Industry experts believe that China is showcasing leadership in emerging fields such as the low-altitude economy and humanoid robots. As a breakthrough point for industrialization, semi-solid batteries are positioned as a strategic foothold for Chinese enterprises aiming to capture high-end and emerging markets. Yang Hongxin emphasized that, considering product maturity distribution, the low-altitude economy and humanoid robots are likely to become the pioneering scenarios for the true commercialization of solid-state batteries.

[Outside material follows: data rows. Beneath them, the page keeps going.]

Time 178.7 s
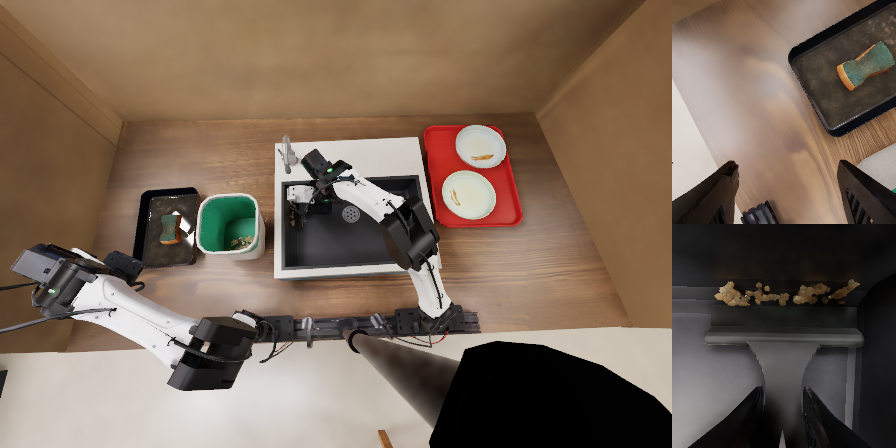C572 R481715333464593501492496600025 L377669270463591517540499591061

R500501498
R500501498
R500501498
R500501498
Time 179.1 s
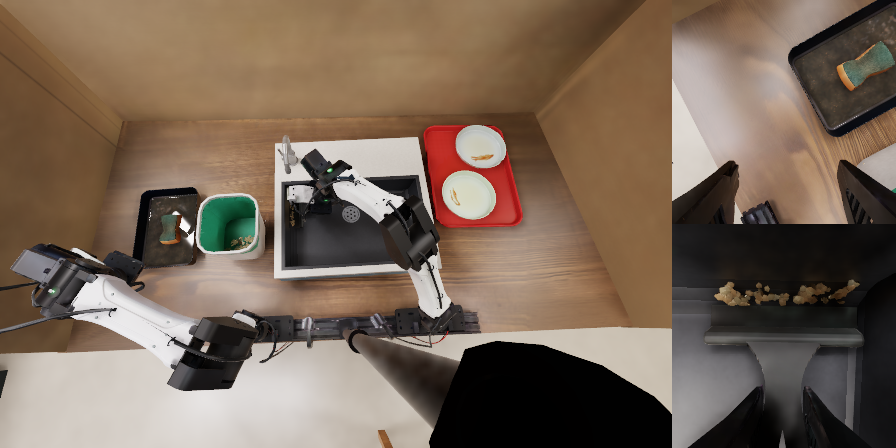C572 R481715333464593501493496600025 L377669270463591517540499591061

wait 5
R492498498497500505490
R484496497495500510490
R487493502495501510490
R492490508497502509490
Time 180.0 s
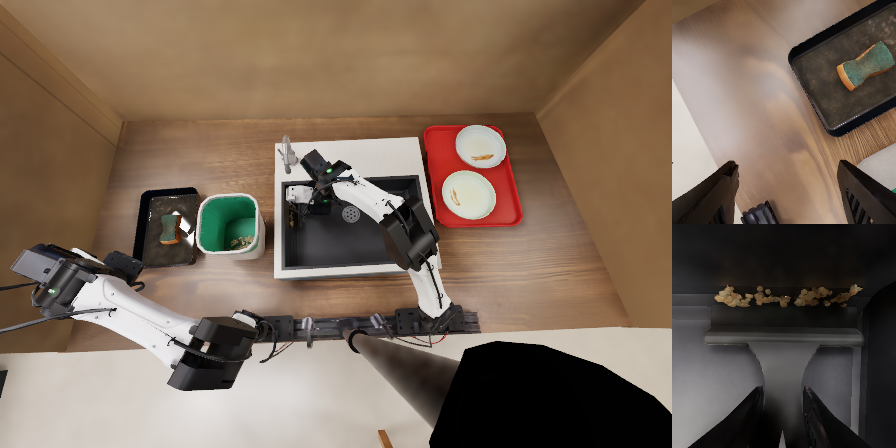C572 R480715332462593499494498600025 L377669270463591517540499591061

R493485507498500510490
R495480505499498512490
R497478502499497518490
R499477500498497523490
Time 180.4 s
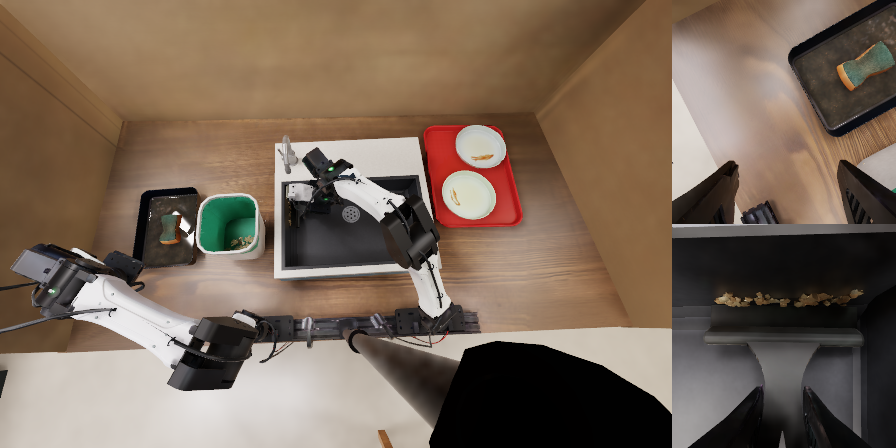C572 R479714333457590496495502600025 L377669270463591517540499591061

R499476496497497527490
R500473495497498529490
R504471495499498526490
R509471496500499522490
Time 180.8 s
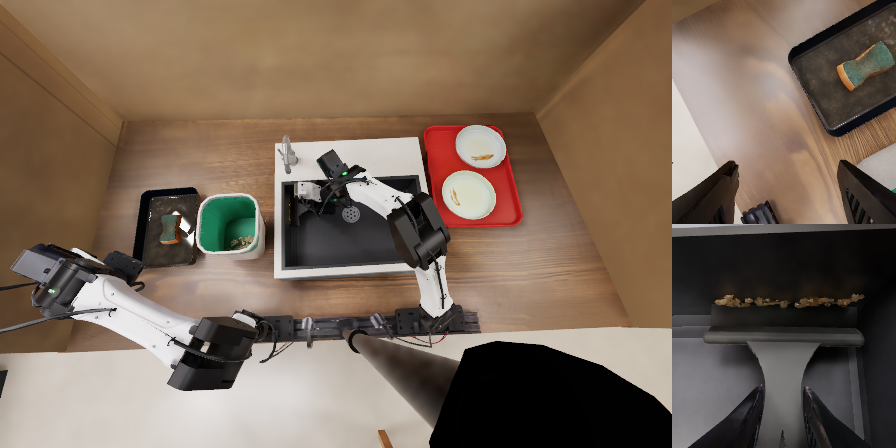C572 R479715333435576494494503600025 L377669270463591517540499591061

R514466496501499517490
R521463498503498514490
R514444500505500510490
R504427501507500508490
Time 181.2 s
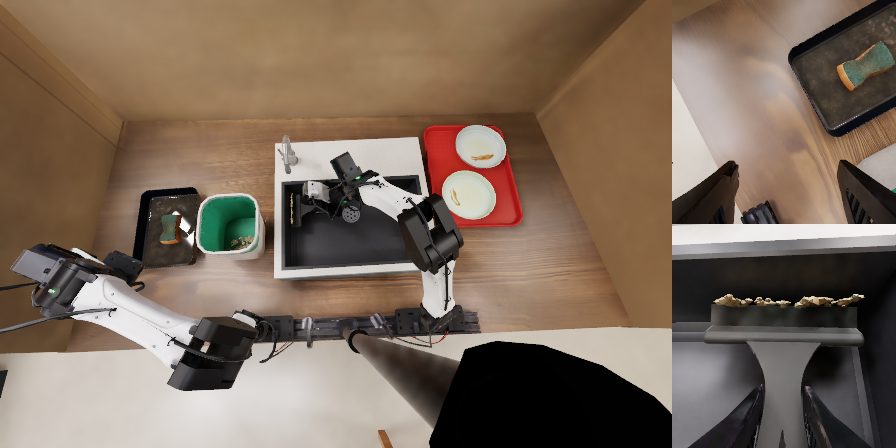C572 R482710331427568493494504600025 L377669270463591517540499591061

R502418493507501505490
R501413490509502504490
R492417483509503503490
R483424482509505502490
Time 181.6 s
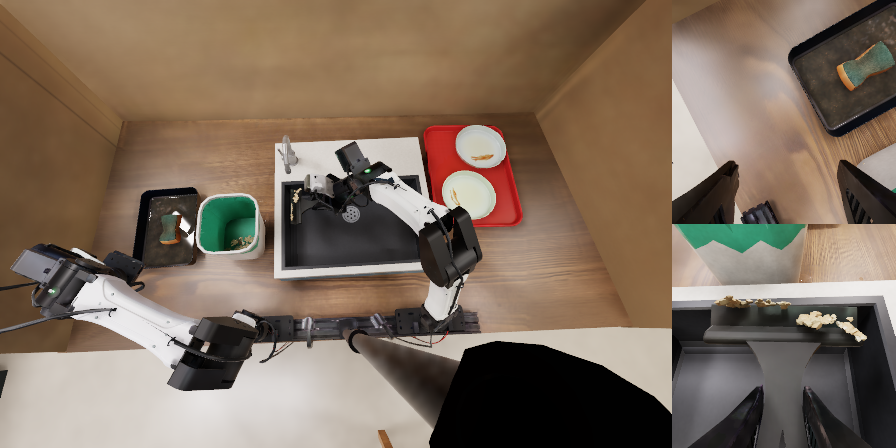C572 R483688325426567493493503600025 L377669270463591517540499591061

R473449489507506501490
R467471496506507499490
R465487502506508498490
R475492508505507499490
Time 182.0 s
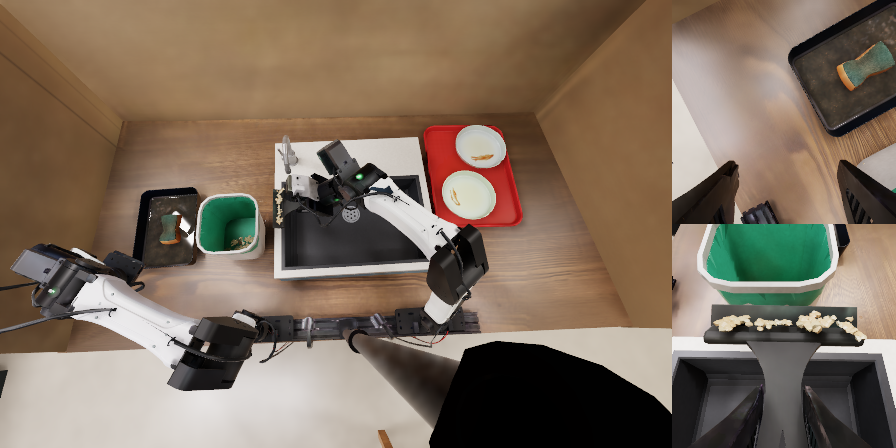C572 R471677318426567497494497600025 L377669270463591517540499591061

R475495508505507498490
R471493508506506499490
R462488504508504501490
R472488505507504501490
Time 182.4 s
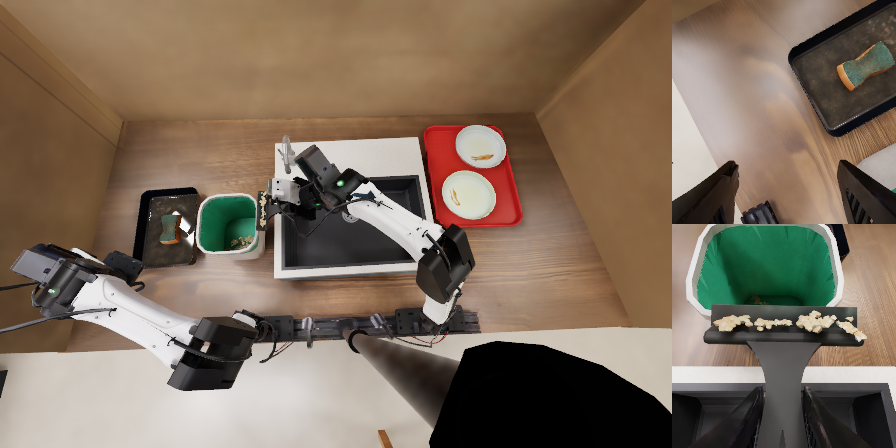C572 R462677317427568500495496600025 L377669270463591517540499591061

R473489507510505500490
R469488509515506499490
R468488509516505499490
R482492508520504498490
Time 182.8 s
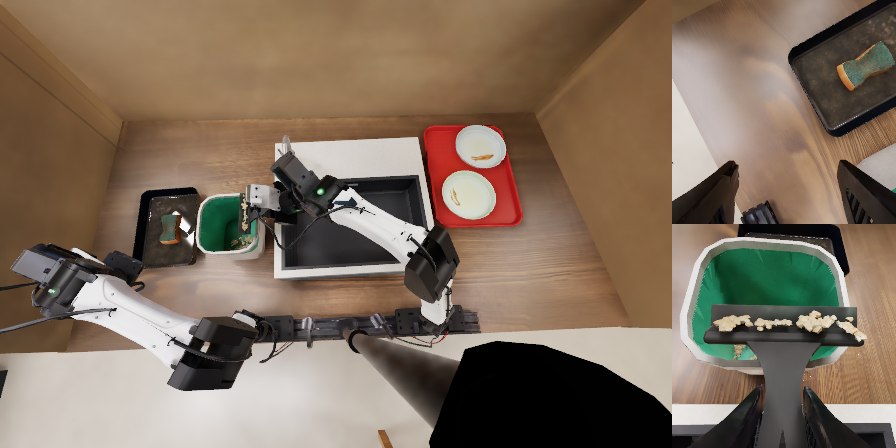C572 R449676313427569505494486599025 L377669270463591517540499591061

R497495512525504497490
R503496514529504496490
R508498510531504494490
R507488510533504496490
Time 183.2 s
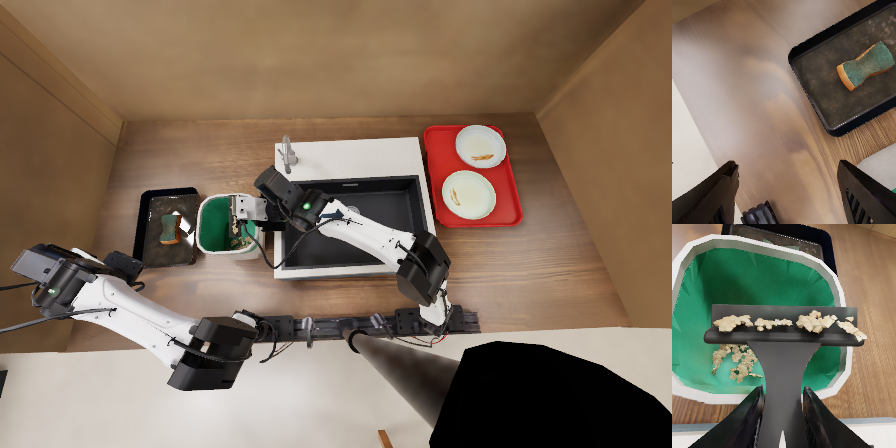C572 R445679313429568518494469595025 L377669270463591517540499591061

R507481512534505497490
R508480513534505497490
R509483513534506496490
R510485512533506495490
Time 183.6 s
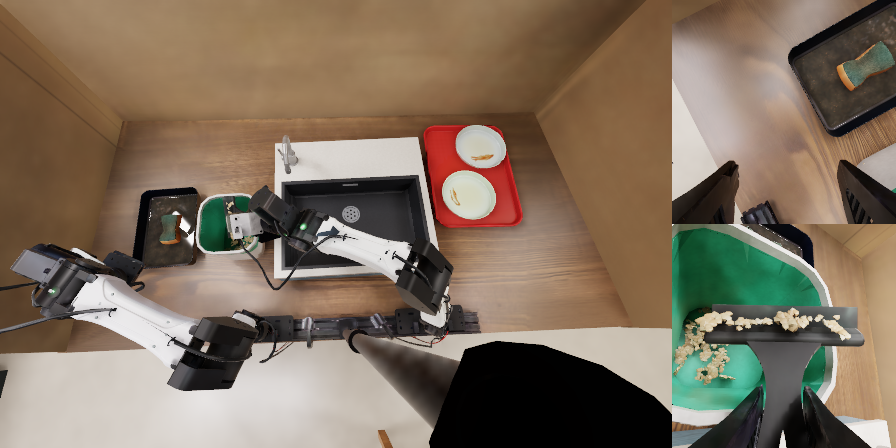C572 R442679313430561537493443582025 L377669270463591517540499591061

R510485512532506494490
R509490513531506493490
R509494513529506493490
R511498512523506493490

Since 2025, the solid-state battery sector has experienced a wave of favorable policies. On September 22, the National Energy Administration, the Ministry of Industry and Information Technology, the State-owned Assets Supervision and Administration Commission, and the State Administration for Market Regulation jointly issued the “Guiding Opinions on Promoting High-Quality Development of Energy Equipment,” which explicitly calls for the development of “long-life, wide-temperature range, low-degradation lithium batteries, sodium batteries, and key equipment for solid-state batteries.” Wu Guogang, a second-level inspector at the Ministry of Industry and Information Technology’s Electronics Information Department, also stated in September that the next steps will involve strengthening lithium battery technological innovation, accelerating the layout of forward-looking technologies, and expediting the research and industrialization of solid-state batteries, sodium-ion batteries, all-climate batteries, fast-charging batteries, and key materials.

Indeed, there is a growing consensus in the industry regarding the progress of solid-state battery mass production. “Since this year, at least at the capital market level, there is a general consensus on the trend of solid-state battery industrialization. This core judgment is that in the next three to five years, China will become the fastest country in advancing solid-state battery industrialization, including technological maturity and the completeness of the industrial chain,” stated Zeng Tao, Executive General Manager and Chief Analyst of New Energy at China Galaxy Securities.

However, industry insiders point out that fully solid-state batteries still face significant mass production pressures, with numerous technological challenges that need to be overcome. Nevertheless, once breakthroughs are achieved, the safety and ultra-high energy density potential they offer will likely become the ultimate technological route for power and energy storage batteries. Morgan Stanley predicts that by 2030, the global solid-state battery market size will reach $120 billion, with China expected to account for as much as 40% of this market, leading to a rapid acceleration in production capacity construction. A research report from CITIC Securities also mentions that since 2025, companies like SolidPower and Guoxuan High-Tech have gradually begun road testing their fully solid-state batteries, with 2025-2026 anticipated to be a period of intensive road tests for solid-state battery vehicles.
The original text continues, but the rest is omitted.